We do make one request, please do not use brute force! You could write a program that will try every possible key to find the right one. But this is no good for several reasons:
• You need to explain your answers, like how did you find the answers with gdb.
Note that you need to defuse your own bomb. Your submission might be ignored if the bomb isn’t yours. Please double check when you download the bomb.
• gdb
The GNU debugger, this is a command line debugger tool available on virtually every platform. You can trace through a program line by line, examine memory and registers, look at both the source code and assembly code (we are not giving you the source code for most of your bomb), set breakpoints, set memory watch points, and write scripts.
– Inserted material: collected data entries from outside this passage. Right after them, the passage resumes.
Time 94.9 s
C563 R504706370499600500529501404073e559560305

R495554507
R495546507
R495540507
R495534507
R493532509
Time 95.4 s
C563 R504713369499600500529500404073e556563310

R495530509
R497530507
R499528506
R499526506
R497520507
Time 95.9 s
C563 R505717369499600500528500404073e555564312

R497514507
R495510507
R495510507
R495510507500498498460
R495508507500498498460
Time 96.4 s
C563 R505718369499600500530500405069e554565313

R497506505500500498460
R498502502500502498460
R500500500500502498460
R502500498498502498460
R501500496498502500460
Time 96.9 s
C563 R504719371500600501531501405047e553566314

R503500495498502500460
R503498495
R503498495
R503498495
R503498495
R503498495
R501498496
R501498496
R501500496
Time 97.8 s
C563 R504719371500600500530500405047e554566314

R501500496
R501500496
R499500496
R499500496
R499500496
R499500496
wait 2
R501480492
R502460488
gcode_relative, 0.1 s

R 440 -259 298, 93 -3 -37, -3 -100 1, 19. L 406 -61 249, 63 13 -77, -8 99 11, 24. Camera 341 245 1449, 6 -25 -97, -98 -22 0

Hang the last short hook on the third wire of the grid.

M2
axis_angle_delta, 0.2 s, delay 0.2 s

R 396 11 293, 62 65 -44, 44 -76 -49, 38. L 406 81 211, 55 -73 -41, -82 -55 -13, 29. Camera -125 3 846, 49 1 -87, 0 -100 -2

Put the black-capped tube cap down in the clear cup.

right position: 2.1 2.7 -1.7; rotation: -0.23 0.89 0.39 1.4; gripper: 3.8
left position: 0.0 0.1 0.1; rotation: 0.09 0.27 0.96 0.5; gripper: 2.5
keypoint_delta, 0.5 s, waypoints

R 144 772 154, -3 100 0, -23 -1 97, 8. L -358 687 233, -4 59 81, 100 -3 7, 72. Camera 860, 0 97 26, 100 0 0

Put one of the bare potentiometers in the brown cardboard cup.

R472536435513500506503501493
The CS:APP web site
http://csapp.cs.cmu.edu/public/students.html
has a very handy single-page gdb summary that you can print out and use as a reference. Here are some other tips for using gdb.
– To keep the bomb from blowing up every time you type in a wrong input, you’ll want to learn how to set breakpoints.
– For online documentation, type “help” at the gdb command prompt, or type “man gdb”, or “info gdb” at a Unix prompt. Some people also like to run gdb under gdb-mode in emacs.
• objdump -t
• objdump -d
Use this to disassemble all of the code in the bomb. You can also just look at individual functions. Reading the assembler code can tell you how the bomb works.
Although objdump -d gives you a lot of information, it doesn’t tell you the whole story. Calls to system-level functions are displayed in a cryptic form. For example, a call to sscanf might appear as:
8048c36: e8 99 fc ff ff call 80488d4 <_init+0x1a0>
To determine that the call was to sscanf, you would need to disassemble within gdb.
• strings
This utility will display the printable strings in your bomb.